The other key formula to use is the filtration switching formula (see the book Interest Rate Models - Theory and Practice): For any $\mathscr{G}_{\infty}$ measurable random variable $Y$, \begin{align*} E\left(\pmb{1}_{\{\tau > t\}}Y\,|\,\mathscr{G}_t\right) = \pmb{1}_{\{\tau > t\}}\frac{E\left(\pmb{1}_{\{\tau > t\}}Y\,|\,\mathscr{F}_t\right)}{E\left(\pmb{1}_{\{\tau > t\}}\,|\,\mathscr{F}_t\right)}.\tag 1 \end{align*}

Then, for $0 \leq t < T$, \begin{align*} \pmb{1}_{\{\tau > t\}}V_{t} &= E\bigg(\pmb{1}_{\{\tau > T\}}e^{-\int_{t}^{T} r_s ds} + \pmb{1}_{\{t< \tau \le T\}} R\, V_{\tau}e^{-\int_{t}^{\tau} r_s ds} \, \big|\, \mathscr{G}_{t}\bigg) \\ &=\pmb{1}_{\{\tau > t\}} E\bigg(e^{-\int_{t}^{T} (r_s+h_s) ds} + \int_{t}^{T}R\, V_{u}h_u e^{-\int_{t}^{u} (r_s+h_s) ds} du \, \big|\, \mathscr{F}_{t}\bigg) \tag 2 \\ &=\pmb{1}_{\{\tau > t\}} e^{\int_0^{t} (r_s+h_s) ds} E\bigg(e^{-\int_0^{T} (r_s+h_s) ds} + \int_{t}^{T}R\, V_{u} h_u e^{-\int_0^{u} (r_s+h_s) ds} du \, \big|\, \mathscr{F}_{t}\bigg). \nonumber \end{align*} Here, the $\mathscr{H}$-condition and the filtration switching formula are employed in the derivation of $(2)$.

Let \begin{align*} M_t = E\bigg(e^{-\int_0^{T} (r_s+h_s) ds} + \int_0^{T}R\, V_{u}h_u e^{-\int_0^{u} (r_s+h_s) ds} du \, \big|\, \mathscr{F}_t\bigg). \end{align*} Then, $M_t$ is a martingale. Moreover, \begin{align*} V_t = e^{\int_0^t (r_s+h_s) ds}\bigg(M_t - \int_0^{t} R\,V_{u}h_u e^{-\int_0^{u} (r_s+h_s) ds} du \bigg). \end{align*} By Ito's lemma, \begin{align*} d\Big(e^{-\int_0^t (r_s+(1-R)h_s) ds} V_t \Big) = e^{\int_0^t R\, h_s ds} dM_t. \end{align*} Since $M_t$ is a martingale, $e^{-\int_0^t (r_s+(1-R)h_s) ds} V_t$ is also a martingale over $[0, T]$. Then, for any $0\le t \le u\le T$, \begin{align*} e^{-\int_0^t (r_s+(1-R)h_s) ds} V_t = E\Big(e^{-\int_0^u (r_s+(1-R)h_s) ds} V_u \, \big|\, \mathscr{F}_t \Big). \end{align*} In particular, \begin{align*} V_0 = E\left(e^{-\int_0^{T} (r_s+(1-R)h_s) ds}\right). \end{align*}

Answer 2

It's hard for me to understand exactly what you are asking, but I will try to answer. If my answer misses the mark please clarify exactly it is what you don't understand and I will try again.

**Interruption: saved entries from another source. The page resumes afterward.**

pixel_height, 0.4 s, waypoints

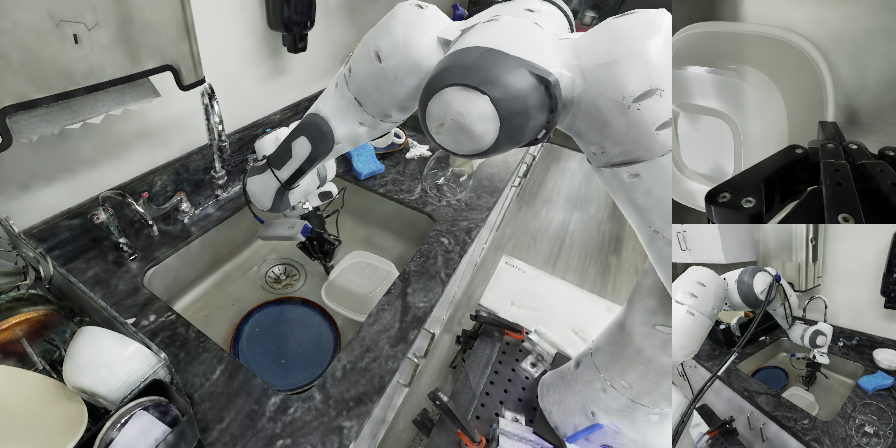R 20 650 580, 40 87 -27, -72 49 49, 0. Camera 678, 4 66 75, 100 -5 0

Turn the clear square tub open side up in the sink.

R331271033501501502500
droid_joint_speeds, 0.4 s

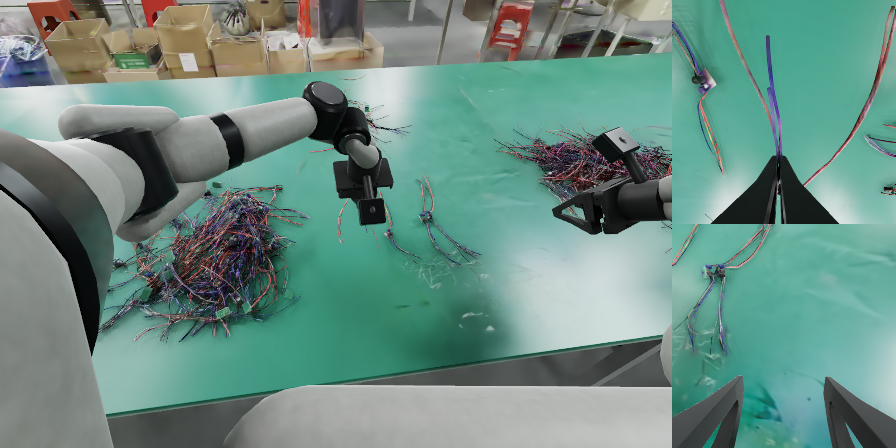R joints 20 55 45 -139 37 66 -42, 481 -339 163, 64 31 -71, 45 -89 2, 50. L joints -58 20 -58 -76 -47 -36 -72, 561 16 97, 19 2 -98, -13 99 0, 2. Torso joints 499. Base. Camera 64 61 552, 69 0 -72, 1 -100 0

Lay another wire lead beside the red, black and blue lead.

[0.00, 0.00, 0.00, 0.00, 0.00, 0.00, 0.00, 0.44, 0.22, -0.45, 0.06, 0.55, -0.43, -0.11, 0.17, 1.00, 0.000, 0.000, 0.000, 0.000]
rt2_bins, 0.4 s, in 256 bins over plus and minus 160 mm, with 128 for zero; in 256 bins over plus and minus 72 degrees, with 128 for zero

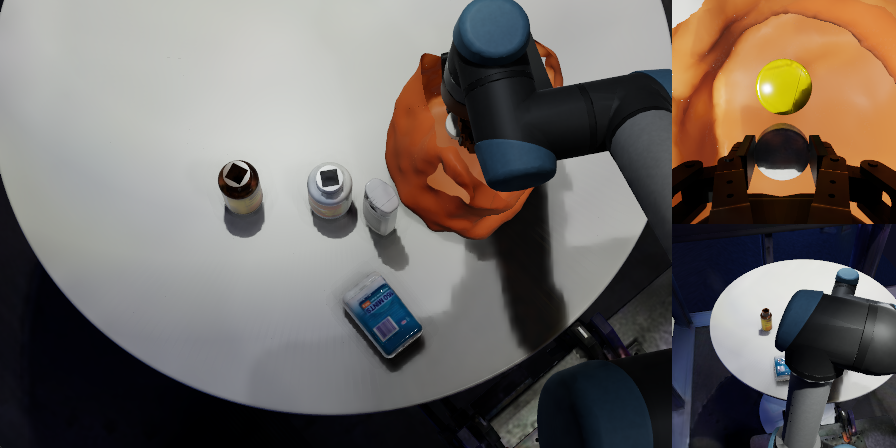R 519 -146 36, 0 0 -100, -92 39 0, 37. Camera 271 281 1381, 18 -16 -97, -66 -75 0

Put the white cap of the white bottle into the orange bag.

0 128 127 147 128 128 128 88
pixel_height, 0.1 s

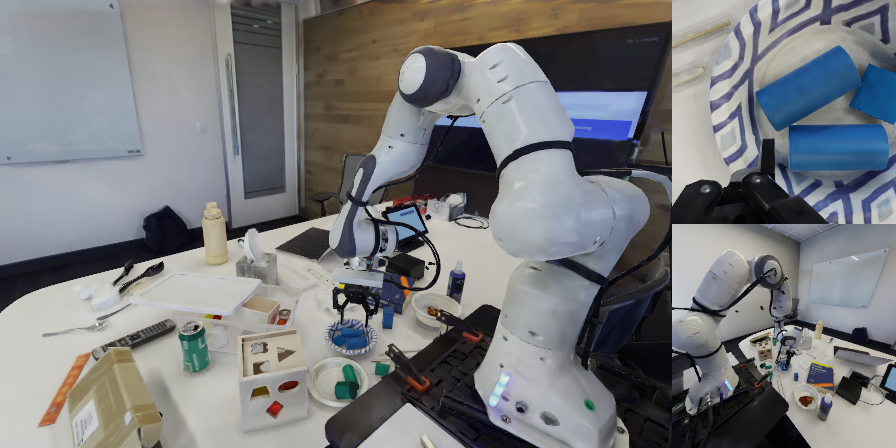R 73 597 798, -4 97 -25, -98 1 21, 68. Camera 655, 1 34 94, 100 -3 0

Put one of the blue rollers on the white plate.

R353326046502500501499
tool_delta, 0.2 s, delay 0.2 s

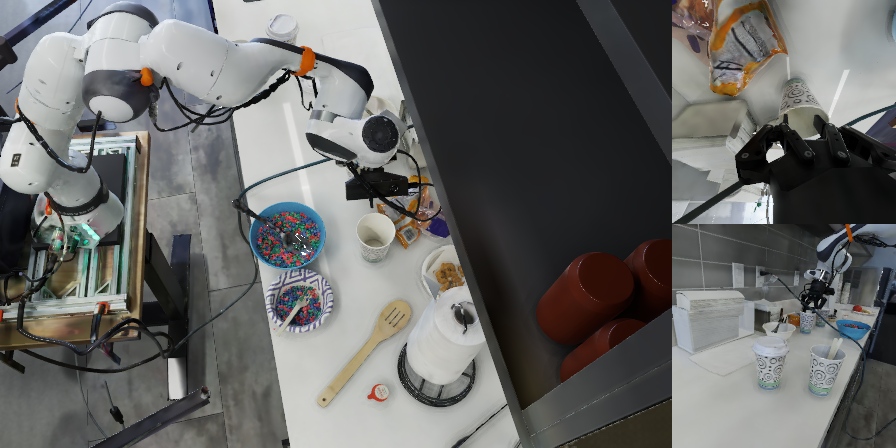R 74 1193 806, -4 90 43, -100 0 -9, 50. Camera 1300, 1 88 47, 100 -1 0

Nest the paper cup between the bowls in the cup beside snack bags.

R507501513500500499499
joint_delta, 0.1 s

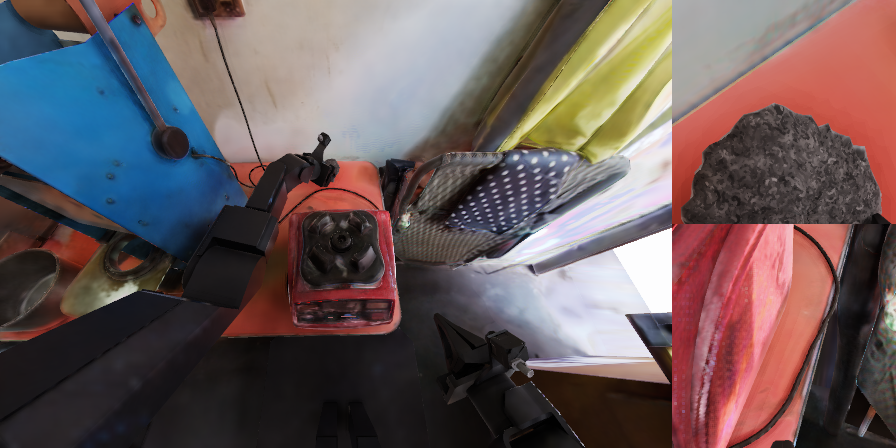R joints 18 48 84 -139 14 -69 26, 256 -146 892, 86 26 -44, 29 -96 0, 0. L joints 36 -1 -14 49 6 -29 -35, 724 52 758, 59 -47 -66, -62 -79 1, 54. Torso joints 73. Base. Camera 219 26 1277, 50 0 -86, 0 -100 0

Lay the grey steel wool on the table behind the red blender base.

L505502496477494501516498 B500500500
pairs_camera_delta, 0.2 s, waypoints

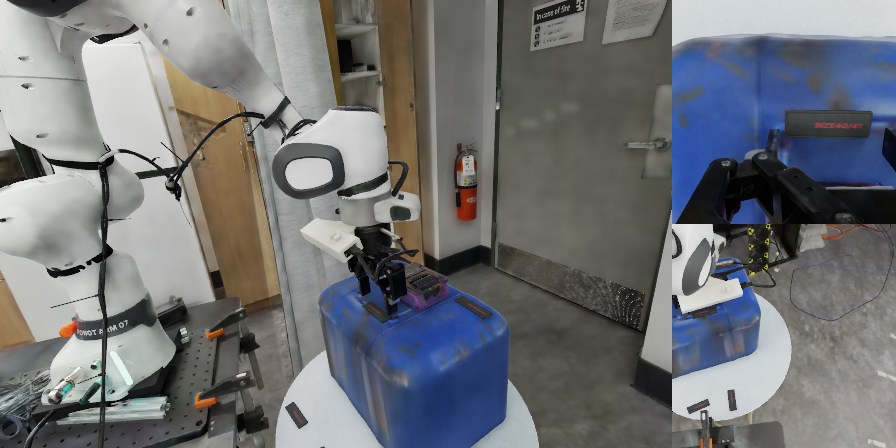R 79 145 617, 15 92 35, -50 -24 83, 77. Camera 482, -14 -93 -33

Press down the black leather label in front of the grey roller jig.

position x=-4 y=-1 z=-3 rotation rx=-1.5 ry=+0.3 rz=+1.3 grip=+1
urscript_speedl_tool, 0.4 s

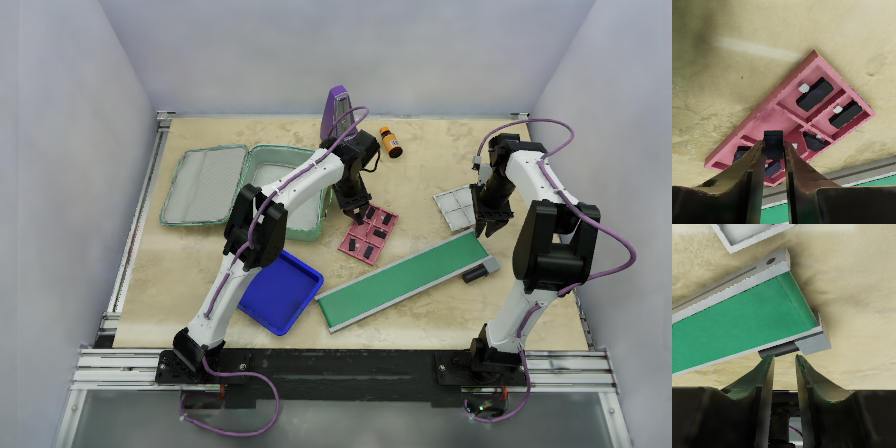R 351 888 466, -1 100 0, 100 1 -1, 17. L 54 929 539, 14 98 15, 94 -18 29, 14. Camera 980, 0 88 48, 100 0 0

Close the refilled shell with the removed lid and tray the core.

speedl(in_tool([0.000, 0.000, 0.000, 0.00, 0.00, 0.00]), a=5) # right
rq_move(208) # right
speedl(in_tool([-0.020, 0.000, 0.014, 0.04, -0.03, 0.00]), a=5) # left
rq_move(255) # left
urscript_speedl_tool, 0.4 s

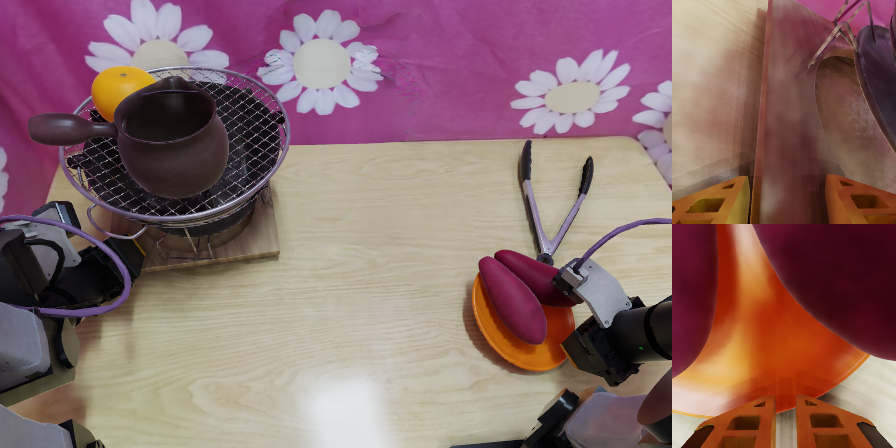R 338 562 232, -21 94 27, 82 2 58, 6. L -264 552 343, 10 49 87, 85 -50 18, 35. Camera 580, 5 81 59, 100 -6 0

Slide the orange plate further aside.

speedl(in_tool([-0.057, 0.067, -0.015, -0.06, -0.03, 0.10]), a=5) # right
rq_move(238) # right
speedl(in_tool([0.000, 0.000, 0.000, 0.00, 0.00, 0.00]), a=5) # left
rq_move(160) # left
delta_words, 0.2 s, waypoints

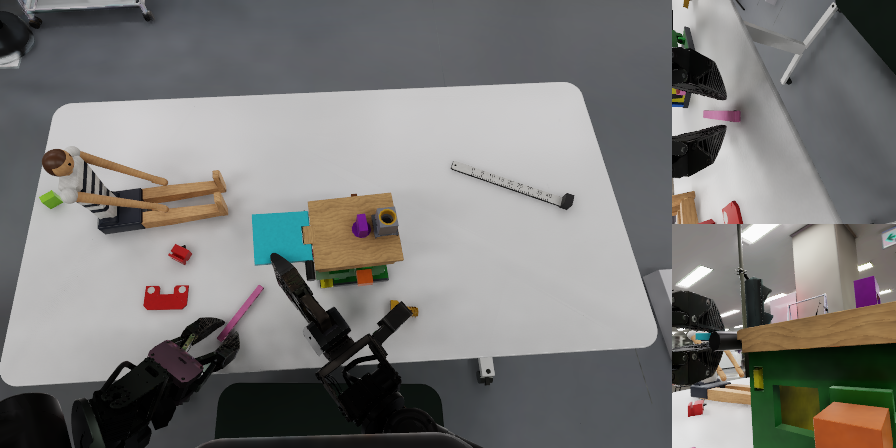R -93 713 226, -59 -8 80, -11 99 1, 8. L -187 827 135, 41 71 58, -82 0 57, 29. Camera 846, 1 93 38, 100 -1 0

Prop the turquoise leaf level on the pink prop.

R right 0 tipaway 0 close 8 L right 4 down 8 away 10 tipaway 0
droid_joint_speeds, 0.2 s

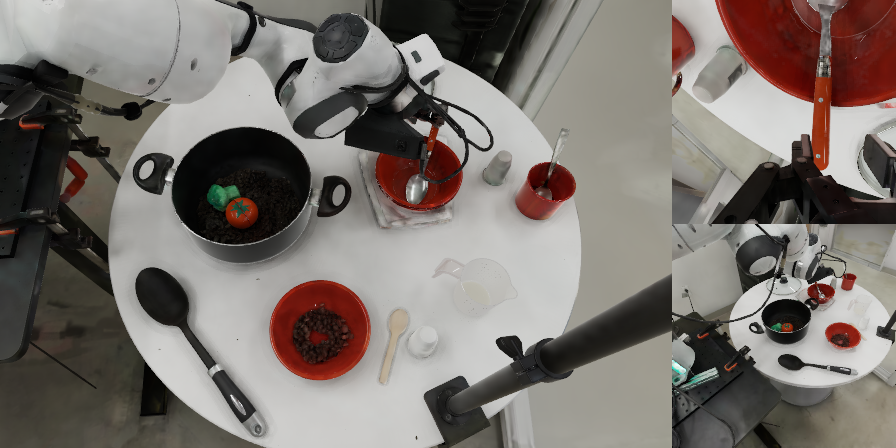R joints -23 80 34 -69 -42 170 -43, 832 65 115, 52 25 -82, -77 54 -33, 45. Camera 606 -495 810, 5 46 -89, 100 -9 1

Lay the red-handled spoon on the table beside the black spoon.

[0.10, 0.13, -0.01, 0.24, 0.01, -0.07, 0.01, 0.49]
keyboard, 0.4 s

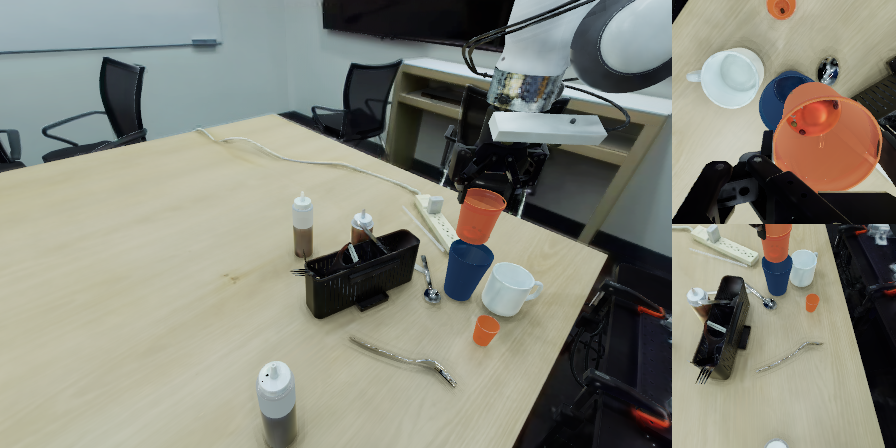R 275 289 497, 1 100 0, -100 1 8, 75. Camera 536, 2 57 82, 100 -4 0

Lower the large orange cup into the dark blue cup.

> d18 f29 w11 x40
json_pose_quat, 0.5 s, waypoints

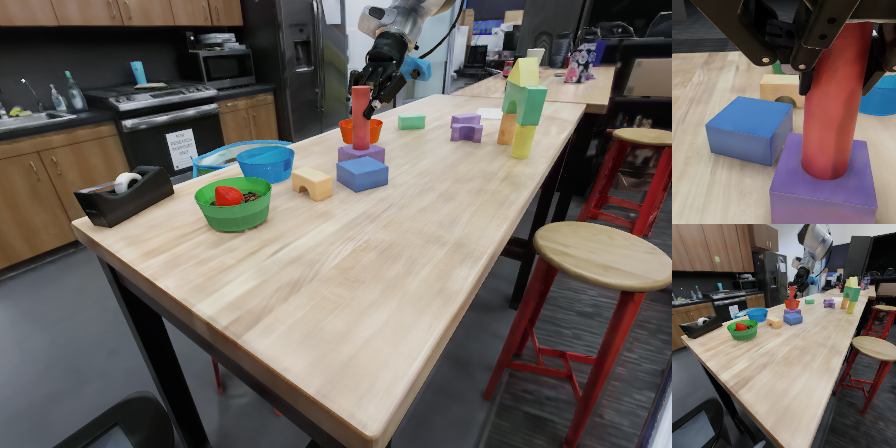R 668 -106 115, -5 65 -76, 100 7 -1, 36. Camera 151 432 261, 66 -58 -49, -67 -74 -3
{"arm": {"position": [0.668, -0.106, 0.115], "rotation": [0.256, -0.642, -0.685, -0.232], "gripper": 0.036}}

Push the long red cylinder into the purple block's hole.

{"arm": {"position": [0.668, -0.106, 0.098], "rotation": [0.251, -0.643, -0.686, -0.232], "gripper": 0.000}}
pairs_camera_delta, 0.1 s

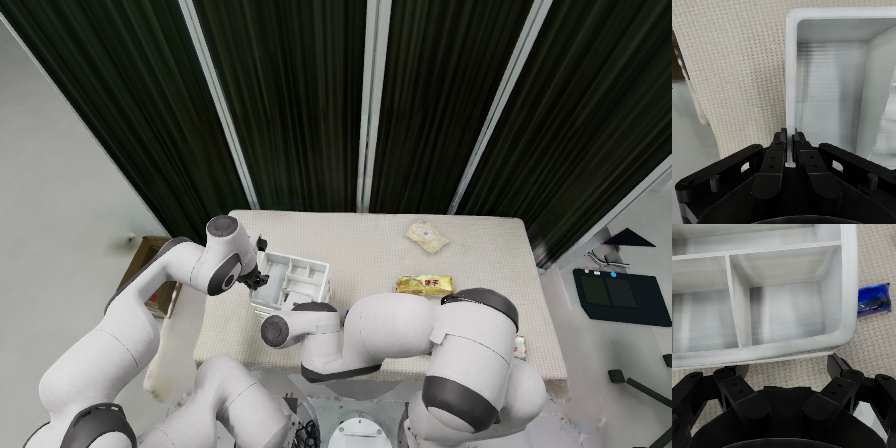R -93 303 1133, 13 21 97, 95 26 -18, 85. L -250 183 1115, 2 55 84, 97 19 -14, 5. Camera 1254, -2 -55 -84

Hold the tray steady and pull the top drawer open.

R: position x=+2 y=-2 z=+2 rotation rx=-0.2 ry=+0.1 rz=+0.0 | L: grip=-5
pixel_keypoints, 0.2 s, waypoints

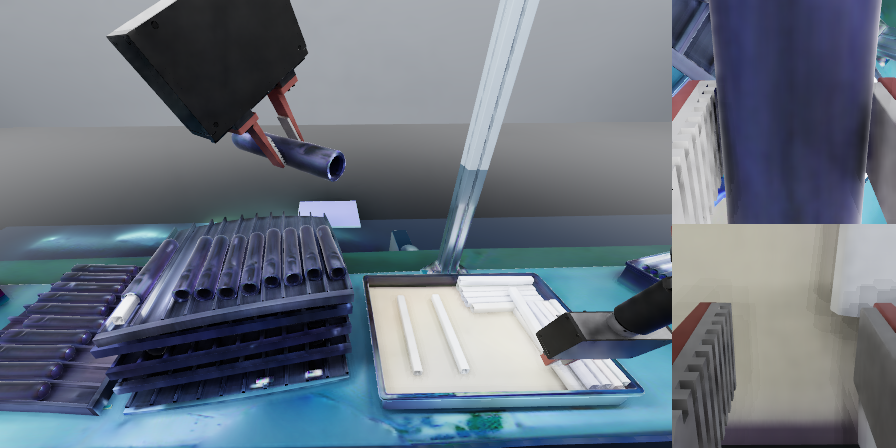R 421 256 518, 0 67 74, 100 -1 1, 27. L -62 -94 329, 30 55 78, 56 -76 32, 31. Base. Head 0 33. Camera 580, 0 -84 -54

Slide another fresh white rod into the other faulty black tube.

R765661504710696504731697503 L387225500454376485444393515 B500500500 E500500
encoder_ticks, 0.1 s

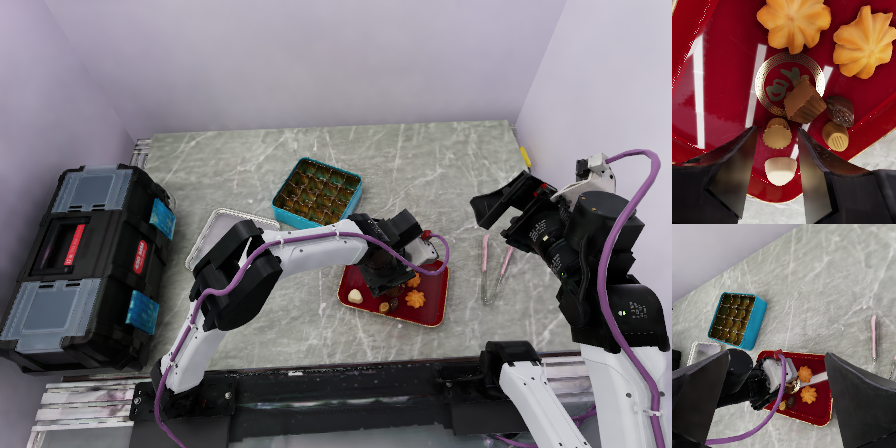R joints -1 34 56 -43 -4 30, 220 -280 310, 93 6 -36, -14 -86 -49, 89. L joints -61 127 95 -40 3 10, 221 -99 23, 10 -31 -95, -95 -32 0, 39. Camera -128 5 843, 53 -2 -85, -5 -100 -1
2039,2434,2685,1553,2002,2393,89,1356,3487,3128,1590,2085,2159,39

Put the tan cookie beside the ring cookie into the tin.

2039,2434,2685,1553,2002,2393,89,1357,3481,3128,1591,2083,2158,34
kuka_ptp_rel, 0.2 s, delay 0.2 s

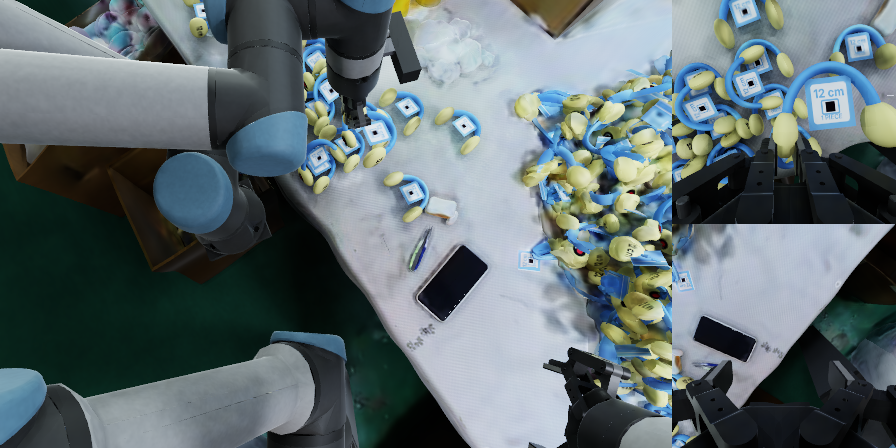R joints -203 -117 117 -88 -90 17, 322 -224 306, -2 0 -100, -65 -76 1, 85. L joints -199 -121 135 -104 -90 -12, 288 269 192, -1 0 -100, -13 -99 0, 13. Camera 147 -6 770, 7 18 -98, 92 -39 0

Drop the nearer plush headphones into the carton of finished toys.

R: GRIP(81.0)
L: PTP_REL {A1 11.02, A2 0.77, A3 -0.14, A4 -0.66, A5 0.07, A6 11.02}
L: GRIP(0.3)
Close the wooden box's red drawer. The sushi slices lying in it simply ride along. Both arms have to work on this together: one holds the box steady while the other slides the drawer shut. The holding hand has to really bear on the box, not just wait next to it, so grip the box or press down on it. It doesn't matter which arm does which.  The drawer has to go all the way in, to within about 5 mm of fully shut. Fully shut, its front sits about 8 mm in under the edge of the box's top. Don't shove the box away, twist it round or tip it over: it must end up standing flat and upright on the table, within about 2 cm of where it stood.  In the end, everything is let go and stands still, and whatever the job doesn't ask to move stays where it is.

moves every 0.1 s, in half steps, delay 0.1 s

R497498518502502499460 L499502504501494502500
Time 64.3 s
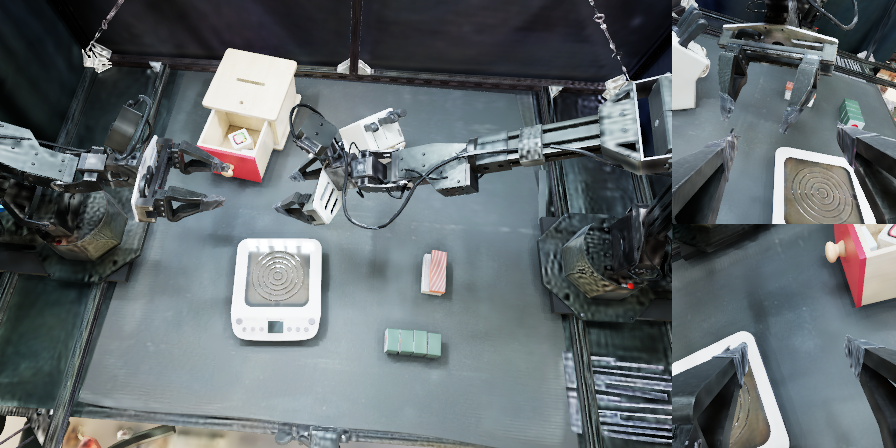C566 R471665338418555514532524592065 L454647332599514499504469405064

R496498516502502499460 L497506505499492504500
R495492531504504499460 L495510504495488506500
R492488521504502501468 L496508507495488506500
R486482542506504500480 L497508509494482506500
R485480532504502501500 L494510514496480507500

We have \begin{aligned} P(\tau \leq t + dt \vert \tau > t) &= \frac{P(t < \tau \leq t+dt)}{P(\tau > t)} \\ &= 1 - \exp \bigg(\int_t^{t+dt} h_u du \bigg) \\ &\approx h_tdt \end{aligned}

Where the approxomation comes from Taylor expansion of $e$ (the hint provided).

Furthermore (from the definition of the hazard rate), $$ P(\tau > t) = \exp\bigg( -\int_0^t h_u du \bigg) $$

Is that enough? Maybe you can work it out from here.